OK, let’s break this step by step:
The funds were converted into hryvnia (UAH) on 31 December 20X1 at an exchange rate of EUR1.00 = UAH6.70 and used to purchase UAH1,500 million in fixed assets and UAH300 of inventories.
Temporal method + FIFO
300 UAH Inventory / 6,7 = 44, 8 Eur by historical rate , let’s say that is 100 pieces of Inventory, thus 3 UAH each.
Sales : example 80 pieces of inventory by 6 UAH each for 480 UAH.
COGS: 80 x 3 = 240 UAH
GP = 480 - 240 UAH = 240 UAH
If LIFO had been applied instead of FIFO, inflation would impact COGS thus, COGS will be 3 (1+ Inflation rate) so GP will be lower (assuming inflation expense is already contained in margin of 3 UAH (3+3=6 selling price). This is straightforward.
Let’ say that on balance date f.ex 1 EUR is 7,4 UAH and average periodical rate was 7,0 UAH for 1 EUR.
Under temporal method, COGS will be remeasured by historical rate, thus
240 UAH / 6,70 = 35,82 EUR
Sales will be remeasured by average rate 480 /7,0 = 68, 57 EUR
GP under temporal method is 68,57 - 35,82 = 32,75 EUR
under current rate method
COGS and Sales will be translated by average rate.

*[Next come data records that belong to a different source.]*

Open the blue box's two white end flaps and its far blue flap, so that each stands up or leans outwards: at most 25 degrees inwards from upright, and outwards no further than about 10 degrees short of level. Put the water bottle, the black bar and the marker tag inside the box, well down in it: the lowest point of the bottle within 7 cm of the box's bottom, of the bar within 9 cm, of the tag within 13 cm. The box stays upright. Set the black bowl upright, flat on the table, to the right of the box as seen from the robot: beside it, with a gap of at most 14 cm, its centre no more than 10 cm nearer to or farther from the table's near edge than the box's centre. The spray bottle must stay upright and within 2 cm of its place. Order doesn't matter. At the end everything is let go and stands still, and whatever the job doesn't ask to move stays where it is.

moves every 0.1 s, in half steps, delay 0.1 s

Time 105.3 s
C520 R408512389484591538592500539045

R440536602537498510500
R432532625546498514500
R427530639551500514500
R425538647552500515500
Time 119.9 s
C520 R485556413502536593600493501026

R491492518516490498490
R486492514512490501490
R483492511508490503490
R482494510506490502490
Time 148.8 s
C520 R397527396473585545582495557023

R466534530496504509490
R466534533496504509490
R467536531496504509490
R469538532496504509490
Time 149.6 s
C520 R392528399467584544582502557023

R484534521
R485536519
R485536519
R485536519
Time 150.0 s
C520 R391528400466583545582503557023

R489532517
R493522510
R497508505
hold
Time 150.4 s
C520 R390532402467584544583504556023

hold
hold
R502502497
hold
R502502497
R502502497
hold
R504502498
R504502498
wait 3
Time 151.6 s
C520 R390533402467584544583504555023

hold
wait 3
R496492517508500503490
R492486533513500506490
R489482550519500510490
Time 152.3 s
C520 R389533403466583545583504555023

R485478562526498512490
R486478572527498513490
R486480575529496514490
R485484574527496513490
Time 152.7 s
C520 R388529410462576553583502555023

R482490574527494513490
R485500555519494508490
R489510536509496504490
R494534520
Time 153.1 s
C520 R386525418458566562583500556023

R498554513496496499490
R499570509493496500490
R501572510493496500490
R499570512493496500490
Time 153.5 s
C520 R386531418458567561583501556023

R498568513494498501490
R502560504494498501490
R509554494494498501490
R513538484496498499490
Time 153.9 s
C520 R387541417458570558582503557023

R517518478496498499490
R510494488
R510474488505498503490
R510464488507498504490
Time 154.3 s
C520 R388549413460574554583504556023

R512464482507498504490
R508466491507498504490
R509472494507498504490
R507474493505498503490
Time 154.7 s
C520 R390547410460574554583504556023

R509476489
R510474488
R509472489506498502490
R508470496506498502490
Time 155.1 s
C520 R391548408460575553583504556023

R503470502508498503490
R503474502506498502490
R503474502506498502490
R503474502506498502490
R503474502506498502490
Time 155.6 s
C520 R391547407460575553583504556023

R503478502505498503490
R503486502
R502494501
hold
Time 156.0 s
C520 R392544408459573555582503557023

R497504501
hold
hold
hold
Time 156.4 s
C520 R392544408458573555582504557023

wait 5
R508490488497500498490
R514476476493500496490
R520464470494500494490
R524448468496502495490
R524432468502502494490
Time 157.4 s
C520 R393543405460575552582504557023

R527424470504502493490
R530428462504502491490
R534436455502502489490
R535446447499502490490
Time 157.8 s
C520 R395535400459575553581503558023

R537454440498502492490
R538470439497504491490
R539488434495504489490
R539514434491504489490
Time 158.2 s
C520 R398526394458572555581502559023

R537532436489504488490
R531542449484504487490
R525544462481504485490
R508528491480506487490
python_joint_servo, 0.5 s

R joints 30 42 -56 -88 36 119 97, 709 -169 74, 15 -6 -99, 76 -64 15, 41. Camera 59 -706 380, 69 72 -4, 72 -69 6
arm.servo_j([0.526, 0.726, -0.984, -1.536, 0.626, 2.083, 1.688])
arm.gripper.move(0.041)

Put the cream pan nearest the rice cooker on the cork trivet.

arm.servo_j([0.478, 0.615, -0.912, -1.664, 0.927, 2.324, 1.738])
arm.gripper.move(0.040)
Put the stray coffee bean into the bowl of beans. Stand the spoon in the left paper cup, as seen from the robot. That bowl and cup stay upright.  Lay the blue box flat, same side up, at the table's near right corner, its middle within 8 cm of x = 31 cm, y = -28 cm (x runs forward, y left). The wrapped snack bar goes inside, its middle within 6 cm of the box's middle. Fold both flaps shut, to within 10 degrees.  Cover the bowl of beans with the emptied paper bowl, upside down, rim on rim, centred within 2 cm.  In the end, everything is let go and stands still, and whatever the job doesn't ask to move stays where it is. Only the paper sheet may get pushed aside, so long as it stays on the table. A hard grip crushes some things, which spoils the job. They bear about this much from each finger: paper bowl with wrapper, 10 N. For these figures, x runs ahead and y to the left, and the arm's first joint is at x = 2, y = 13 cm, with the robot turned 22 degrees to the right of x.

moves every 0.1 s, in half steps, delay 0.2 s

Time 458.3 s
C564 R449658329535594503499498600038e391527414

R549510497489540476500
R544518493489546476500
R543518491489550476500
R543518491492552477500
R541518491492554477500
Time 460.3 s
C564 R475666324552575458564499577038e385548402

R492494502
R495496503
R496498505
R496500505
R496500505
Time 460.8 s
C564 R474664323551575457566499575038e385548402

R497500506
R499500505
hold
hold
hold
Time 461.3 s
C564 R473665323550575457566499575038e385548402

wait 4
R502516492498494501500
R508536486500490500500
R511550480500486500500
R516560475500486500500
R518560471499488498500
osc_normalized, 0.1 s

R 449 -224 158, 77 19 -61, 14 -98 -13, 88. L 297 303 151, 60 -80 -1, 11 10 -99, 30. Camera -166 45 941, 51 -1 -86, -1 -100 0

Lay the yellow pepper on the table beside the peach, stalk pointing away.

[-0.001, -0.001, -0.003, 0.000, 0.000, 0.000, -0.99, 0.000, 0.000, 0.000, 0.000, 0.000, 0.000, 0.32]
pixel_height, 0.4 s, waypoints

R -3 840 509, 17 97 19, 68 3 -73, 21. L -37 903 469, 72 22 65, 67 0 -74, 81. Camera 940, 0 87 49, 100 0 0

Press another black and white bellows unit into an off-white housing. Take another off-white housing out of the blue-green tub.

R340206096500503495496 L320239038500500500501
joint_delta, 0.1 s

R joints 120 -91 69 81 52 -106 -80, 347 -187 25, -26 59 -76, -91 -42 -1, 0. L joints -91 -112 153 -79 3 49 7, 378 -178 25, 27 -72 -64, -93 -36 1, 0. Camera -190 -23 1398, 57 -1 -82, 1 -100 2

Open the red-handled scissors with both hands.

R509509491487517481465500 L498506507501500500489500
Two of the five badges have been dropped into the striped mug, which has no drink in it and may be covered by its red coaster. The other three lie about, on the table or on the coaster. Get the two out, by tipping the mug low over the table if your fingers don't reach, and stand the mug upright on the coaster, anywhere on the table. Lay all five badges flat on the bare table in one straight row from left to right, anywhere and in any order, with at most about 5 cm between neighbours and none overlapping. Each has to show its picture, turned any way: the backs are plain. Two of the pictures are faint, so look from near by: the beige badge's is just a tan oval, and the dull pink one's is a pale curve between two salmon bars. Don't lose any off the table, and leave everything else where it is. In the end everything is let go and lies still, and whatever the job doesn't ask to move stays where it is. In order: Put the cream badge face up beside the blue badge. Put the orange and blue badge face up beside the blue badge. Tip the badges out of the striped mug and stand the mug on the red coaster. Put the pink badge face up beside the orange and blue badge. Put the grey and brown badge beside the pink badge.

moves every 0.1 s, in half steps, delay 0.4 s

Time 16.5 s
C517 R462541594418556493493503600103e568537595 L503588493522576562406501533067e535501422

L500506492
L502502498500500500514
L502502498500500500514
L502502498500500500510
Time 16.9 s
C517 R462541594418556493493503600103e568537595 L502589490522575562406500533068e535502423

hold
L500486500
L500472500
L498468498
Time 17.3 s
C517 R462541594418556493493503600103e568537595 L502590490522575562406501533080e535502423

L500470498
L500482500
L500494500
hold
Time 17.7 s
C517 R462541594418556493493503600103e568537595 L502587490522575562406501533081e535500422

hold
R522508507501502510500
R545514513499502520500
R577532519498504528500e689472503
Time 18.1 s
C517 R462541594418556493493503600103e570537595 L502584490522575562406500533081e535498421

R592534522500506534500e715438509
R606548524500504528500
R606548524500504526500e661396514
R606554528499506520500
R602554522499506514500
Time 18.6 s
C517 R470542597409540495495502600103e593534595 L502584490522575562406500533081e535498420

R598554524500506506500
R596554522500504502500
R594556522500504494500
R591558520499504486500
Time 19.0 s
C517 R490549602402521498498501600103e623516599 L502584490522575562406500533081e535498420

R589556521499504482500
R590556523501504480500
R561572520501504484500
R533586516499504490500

COGS: 240 UAH / 7,00 = 34,29 EUR
Sales: 480 /7,0 = 68, 57 EUR
GP under current rate method is 68,57 - 34,29 = 34,28 EUR
Since COGS are lower under local currency depreciation, thus combination of target currency appreciation(local depreciation) and accelerating inflation would favorize FIFO + CRM in translation process.